Have a question about pandas:
I have two dataframes:
df1 = pd.DataFrame({'user_id': ['12', '22', '33', '44'],
'time': ['t1', 't2', 't3', 't4'],
'data': [{'av': '8.0', 'si': 3, 'am' : 2}, {'av': '8.0', 'si': 44}, {'av': '8.0', 'si': 1}, {'av': '8.0', 'si': 22}]})
df2 = pd.DataFrame({'user_id': ['11', '22', '33', '44'],
'time': ['t1', 't2', 't3', 't4'],
'data': [{'cv': 'ff', 'si': 3}, {'cv': 'ff', 'si': 44}, {'cv': 'fa', 'si': 2}, {'cv': 'ff', 'si': 21}]})
And I need to filter df1 to reject rows contains values of 'user_id' and ['data'].'si' the same as 'user_id' and ['data'].'si' from df2 rows. If I'll do:
filter1 = df1['data'].str['si'].isin(df2['data'].str['si'])
filter2 = df1['user_id'].isin(df2['user_id'])
df3= df1[filter1 & filter2]
Result won't be valid, cause I need to reject exactly rows, where values satisfices both conditions: As example row 2 from df1
user_id time data
22 t2 'av': '8.0', 'si': 44
and from df2:
user_id time data
22 t2 'cv': 'ff', 'si': 44
Thanks a lot for any help!
CodePudding user response:
Having data normalized should ease this and every potential comparison much easier and cleaner.

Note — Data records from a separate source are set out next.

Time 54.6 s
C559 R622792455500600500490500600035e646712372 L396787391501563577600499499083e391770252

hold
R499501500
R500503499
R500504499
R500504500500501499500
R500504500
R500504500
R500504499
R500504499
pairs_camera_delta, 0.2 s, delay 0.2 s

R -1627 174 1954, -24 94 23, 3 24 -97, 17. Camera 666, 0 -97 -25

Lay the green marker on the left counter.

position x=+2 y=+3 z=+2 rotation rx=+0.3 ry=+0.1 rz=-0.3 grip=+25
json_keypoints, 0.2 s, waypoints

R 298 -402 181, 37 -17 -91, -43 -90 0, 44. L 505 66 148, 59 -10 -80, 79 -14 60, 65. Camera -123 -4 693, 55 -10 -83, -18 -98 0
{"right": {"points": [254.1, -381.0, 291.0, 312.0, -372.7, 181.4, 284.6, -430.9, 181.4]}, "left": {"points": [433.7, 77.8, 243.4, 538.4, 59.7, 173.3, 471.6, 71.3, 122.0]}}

Normalize Apply clean conditions:
df1 = pd.concat([df1.drop(columns=['data']), pd.json_normalize(df1.data)], axis=1)
df2 = pd.concat([df2.drop(columns=['data']), pd.json_normalize(df2.data)], axis=1)
Now dataframes look as follows:
df1:
user_id | time | av | si | am | |
---|---|---|---|---|---|
0 | 12 | t1 | 8 | 3 | 2 |
1 | 22 | t2 | 8 | 44 | nan |
2 | 33 | t3 | 8 | 1 | nan |
3 | 44 | t4 | 8 | 22 | nan |
df2:
user_id | time | cv | si | |
---|---|---|---|---|
0 | 11 | t1 | ff | 3 |
1 | 22 | t2 | ff | 44 |
2 | 33 | t3 | fa | 2 |
3 | 44 | t4 | ff | 21 |
Now you can have them merge and use indicator as follows
df1_filtered = df1.merge(df2[['user_id', 'si']], how='outer', indicator=True)
df1_filtered = df1_filtered[df1_filtered._merge.eq('left_only')].drop(columns=['_merge'])
df1_filtered
user_id | time | av | si | am | |
---|---|---|---|---|---|
0 | 12 | t1 | 8 | 3 | 2 |
2 | 33 | t3 | 8 | 1 | nan |
3 | 44 | t4 | 8 | 22 | nan |
df2_filtered = df2.merge(df1[['user_id', 'si']], how='outer', indicator=True)
df2_filtered = df2_filtered[df2_filtered._merge.eq('left_only')].drop(columns=['_merge'])
print(df2_filtered.to_markdown())
user_id | time | cv | si | |
---|---|---|---|---|
0 | 11 | t1 | ff | 3 |
2 | 33 | t3 | fa | 2 |
3 | 44 | t4 | ff | 21 |